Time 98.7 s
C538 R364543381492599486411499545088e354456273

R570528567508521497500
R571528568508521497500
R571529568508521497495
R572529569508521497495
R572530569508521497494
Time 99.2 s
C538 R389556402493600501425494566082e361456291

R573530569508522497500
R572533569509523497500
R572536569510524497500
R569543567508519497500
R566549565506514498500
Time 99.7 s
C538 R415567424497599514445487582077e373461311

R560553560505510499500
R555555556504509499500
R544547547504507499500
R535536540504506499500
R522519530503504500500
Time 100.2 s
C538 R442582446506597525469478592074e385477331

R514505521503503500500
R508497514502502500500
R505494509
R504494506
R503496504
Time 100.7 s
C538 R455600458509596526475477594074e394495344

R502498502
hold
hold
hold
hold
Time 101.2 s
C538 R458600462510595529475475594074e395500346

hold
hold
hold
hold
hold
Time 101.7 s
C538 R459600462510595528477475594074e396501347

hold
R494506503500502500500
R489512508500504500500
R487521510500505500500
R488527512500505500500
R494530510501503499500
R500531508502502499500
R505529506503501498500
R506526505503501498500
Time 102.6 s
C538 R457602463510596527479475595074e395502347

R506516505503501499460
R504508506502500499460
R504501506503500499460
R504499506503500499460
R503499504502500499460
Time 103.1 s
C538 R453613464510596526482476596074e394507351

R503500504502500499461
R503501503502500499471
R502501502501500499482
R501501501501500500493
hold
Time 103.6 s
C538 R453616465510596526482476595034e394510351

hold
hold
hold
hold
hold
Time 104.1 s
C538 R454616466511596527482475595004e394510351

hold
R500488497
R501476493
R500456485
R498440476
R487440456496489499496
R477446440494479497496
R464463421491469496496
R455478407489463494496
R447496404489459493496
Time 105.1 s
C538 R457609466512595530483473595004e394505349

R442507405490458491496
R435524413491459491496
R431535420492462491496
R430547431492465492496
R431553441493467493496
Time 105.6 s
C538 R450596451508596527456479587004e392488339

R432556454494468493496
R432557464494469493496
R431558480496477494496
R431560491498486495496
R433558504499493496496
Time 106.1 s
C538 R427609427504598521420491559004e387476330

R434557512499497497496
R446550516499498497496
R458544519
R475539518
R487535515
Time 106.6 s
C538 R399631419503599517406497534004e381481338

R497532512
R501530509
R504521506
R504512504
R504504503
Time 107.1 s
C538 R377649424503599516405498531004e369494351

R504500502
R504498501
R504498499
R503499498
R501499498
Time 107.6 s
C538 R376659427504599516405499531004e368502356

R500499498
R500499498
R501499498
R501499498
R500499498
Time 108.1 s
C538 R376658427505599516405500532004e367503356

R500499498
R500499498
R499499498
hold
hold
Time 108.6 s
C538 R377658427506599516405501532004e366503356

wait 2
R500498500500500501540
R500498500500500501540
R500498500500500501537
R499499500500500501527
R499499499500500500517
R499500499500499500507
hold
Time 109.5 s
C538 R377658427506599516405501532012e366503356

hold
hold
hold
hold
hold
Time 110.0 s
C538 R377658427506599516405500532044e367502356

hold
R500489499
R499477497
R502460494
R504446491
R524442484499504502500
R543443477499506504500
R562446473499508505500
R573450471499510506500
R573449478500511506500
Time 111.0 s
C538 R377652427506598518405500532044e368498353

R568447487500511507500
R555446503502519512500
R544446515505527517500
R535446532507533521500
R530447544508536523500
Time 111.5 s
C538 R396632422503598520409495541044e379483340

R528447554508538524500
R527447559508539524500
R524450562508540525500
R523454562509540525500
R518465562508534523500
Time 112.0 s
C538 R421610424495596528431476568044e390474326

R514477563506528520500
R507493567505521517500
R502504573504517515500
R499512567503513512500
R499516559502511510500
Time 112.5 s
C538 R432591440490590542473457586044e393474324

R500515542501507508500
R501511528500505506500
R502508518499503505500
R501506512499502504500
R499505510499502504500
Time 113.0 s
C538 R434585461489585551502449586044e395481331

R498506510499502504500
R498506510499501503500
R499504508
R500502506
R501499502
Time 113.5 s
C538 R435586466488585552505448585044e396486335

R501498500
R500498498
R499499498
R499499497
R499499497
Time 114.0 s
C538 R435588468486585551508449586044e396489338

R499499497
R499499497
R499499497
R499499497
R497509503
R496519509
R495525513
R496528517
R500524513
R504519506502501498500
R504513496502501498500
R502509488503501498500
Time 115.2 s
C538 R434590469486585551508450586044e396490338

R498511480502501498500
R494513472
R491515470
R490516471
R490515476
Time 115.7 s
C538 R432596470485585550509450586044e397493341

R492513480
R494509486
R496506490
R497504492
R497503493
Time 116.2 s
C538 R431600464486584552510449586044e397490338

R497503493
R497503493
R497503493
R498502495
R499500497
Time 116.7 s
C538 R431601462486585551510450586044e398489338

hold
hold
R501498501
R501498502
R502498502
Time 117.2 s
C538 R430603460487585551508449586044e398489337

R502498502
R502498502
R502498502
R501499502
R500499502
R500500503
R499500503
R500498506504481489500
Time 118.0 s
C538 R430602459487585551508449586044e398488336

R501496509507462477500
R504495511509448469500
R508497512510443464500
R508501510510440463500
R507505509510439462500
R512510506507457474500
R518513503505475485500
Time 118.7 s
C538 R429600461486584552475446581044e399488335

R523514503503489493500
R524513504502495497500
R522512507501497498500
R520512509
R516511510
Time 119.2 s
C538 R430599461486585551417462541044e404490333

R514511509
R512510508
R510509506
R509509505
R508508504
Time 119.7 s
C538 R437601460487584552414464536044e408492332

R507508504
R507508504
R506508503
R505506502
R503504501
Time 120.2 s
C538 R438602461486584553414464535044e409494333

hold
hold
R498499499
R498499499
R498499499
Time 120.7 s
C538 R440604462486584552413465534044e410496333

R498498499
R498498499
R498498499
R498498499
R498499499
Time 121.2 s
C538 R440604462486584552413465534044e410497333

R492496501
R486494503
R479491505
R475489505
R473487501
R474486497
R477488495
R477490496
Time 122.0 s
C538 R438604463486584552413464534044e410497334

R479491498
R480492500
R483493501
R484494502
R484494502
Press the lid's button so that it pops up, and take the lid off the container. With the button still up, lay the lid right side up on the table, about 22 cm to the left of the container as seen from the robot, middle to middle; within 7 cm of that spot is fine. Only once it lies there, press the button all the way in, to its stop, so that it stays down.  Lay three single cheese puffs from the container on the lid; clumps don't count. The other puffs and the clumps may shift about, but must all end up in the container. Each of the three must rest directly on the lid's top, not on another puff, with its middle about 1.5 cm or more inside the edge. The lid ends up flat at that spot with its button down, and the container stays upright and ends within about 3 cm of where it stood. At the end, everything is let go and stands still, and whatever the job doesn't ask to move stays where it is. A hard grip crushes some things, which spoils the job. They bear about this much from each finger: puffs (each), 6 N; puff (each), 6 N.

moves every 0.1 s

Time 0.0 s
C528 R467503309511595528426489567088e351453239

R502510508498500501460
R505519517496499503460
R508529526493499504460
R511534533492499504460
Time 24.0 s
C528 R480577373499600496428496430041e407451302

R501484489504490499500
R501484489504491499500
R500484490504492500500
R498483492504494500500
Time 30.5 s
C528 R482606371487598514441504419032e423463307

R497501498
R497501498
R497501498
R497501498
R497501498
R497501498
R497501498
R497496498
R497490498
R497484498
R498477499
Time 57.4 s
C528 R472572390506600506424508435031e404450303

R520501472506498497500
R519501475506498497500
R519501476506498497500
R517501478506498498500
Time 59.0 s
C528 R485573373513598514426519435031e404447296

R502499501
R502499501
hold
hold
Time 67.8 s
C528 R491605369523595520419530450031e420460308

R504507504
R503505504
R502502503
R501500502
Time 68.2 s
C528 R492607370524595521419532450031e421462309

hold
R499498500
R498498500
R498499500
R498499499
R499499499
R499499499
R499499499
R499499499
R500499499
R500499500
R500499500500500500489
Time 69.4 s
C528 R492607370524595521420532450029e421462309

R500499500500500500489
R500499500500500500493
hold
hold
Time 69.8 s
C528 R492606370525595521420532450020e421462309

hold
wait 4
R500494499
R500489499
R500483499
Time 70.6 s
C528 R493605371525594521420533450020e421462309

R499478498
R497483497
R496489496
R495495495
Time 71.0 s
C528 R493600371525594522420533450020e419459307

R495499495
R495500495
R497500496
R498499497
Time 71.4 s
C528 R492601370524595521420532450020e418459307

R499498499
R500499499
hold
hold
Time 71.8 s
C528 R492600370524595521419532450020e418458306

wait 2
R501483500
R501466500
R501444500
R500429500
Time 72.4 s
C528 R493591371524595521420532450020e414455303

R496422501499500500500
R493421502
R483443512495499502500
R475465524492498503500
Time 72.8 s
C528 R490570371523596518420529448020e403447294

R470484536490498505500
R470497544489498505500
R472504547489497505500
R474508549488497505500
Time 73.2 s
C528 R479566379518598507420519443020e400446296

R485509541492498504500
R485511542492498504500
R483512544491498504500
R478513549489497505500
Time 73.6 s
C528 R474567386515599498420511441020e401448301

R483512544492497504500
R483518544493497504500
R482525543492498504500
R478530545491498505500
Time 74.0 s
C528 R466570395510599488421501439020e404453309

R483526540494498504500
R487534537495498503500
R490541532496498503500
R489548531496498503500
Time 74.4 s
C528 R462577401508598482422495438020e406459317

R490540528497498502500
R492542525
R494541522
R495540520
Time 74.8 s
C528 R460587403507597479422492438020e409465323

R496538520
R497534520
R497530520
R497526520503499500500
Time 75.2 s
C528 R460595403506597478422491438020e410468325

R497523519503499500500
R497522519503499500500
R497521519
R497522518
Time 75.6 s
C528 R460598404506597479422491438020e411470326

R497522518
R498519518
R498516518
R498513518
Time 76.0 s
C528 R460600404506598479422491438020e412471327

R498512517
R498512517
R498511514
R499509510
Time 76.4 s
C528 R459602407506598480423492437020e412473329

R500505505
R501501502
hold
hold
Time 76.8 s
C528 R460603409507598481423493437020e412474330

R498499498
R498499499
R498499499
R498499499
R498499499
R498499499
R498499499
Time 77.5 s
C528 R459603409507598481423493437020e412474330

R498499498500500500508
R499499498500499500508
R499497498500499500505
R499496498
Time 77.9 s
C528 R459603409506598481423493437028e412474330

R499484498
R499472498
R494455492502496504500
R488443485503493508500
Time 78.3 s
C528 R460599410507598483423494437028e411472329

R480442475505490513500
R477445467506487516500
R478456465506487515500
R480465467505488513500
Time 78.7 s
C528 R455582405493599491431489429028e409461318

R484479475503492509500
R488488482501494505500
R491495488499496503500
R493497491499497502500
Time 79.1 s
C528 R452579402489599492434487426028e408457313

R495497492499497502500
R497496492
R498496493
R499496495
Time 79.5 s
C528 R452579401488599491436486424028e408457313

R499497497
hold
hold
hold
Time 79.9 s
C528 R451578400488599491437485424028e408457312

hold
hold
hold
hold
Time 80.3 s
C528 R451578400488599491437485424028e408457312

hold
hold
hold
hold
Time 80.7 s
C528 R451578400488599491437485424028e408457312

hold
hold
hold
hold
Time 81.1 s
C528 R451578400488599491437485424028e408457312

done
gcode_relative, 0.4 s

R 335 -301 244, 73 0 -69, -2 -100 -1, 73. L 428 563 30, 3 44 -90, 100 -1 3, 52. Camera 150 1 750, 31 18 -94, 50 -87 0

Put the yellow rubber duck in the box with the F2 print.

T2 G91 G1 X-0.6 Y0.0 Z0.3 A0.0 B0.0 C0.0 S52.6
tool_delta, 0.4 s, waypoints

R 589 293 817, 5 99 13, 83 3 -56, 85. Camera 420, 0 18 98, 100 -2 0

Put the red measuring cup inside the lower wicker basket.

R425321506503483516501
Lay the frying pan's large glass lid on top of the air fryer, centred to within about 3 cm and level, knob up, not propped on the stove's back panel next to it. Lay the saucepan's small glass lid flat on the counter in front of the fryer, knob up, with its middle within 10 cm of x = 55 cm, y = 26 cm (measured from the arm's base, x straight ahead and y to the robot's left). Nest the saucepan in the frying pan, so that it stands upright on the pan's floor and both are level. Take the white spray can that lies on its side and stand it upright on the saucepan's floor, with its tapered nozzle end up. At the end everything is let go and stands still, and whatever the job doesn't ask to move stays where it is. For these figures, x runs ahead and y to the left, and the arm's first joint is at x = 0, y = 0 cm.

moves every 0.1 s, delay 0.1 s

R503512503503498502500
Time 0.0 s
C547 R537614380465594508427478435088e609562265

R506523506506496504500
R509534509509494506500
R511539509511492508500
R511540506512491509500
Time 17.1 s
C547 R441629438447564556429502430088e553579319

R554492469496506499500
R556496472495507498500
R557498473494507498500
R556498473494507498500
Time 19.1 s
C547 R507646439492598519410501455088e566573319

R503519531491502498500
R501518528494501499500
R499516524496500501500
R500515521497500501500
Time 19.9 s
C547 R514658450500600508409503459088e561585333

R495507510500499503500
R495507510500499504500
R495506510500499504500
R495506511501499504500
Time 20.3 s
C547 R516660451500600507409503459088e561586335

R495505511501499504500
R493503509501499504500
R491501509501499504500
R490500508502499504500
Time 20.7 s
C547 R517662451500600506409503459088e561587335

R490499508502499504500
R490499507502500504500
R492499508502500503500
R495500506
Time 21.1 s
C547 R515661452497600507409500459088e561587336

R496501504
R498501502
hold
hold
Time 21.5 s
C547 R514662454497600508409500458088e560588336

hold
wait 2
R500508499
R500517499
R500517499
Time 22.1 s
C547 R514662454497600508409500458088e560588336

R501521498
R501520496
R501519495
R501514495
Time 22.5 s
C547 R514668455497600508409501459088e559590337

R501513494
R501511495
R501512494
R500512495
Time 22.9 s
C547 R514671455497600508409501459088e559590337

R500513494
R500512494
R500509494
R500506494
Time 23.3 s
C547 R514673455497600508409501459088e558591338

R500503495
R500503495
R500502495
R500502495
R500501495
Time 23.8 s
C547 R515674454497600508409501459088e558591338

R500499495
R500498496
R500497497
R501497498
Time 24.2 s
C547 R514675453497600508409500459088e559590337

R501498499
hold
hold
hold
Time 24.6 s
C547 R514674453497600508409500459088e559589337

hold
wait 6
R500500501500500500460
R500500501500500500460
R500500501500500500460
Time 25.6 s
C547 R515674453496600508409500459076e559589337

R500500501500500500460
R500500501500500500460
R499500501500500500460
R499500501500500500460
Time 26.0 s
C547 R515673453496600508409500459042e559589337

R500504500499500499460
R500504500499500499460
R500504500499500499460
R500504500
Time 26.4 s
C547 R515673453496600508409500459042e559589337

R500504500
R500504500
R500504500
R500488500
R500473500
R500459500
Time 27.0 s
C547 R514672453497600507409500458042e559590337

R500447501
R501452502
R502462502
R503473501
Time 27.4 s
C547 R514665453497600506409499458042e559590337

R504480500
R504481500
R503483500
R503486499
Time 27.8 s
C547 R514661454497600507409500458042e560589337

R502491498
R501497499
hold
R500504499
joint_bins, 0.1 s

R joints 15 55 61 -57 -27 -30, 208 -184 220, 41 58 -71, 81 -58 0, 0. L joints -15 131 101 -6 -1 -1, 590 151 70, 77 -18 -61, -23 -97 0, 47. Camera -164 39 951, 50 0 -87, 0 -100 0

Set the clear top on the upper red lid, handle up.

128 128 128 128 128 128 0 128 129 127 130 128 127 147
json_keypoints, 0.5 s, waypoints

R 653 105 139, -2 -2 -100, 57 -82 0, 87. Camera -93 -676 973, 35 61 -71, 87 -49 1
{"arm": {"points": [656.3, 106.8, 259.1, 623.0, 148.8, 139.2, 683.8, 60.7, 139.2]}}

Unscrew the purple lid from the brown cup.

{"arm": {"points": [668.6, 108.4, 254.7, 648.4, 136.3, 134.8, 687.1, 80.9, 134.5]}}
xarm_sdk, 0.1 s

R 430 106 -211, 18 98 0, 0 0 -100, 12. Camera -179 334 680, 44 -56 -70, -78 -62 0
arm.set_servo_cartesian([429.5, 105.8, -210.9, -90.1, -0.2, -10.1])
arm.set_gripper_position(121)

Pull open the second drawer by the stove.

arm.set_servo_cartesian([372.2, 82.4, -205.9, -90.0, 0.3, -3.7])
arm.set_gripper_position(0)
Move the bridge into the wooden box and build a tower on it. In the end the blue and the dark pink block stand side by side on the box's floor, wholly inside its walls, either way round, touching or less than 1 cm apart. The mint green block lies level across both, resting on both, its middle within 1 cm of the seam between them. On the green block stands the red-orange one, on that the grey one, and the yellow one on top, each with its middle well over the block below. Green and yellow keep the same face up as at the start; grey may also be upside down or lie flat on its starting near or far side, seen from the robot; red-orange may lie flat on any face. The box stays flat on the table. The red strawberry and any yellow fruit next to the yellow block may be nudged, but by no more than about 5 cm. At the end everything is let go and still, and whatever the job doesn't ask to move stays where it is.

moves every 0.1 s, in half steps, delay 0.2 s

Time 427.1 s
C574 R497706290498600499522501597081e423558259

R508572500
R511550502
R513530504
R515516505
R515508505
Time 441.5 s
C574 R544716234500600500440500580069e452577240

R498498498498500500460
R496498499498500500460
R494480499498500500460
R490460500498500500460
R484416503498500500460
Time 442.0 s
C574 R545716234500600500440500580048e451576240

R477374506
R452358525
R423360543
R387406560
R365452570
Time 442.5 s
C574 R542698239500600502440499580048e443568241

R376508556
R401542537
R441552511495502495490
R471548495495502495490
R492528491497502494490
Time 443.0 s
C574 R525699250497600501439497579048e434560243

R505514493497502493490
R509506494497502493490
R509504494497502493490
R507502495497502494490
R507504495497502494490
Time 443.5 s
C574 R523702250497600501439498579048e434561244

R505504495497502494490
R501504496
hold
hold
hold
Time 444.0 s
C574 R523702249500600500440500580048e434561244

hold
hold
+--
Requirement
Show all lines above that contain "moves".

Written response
moves every 0.1 s
moves every 0.1 s, delay 0.1 s
moves every 0.1 s, in half steps, delay 0.2 s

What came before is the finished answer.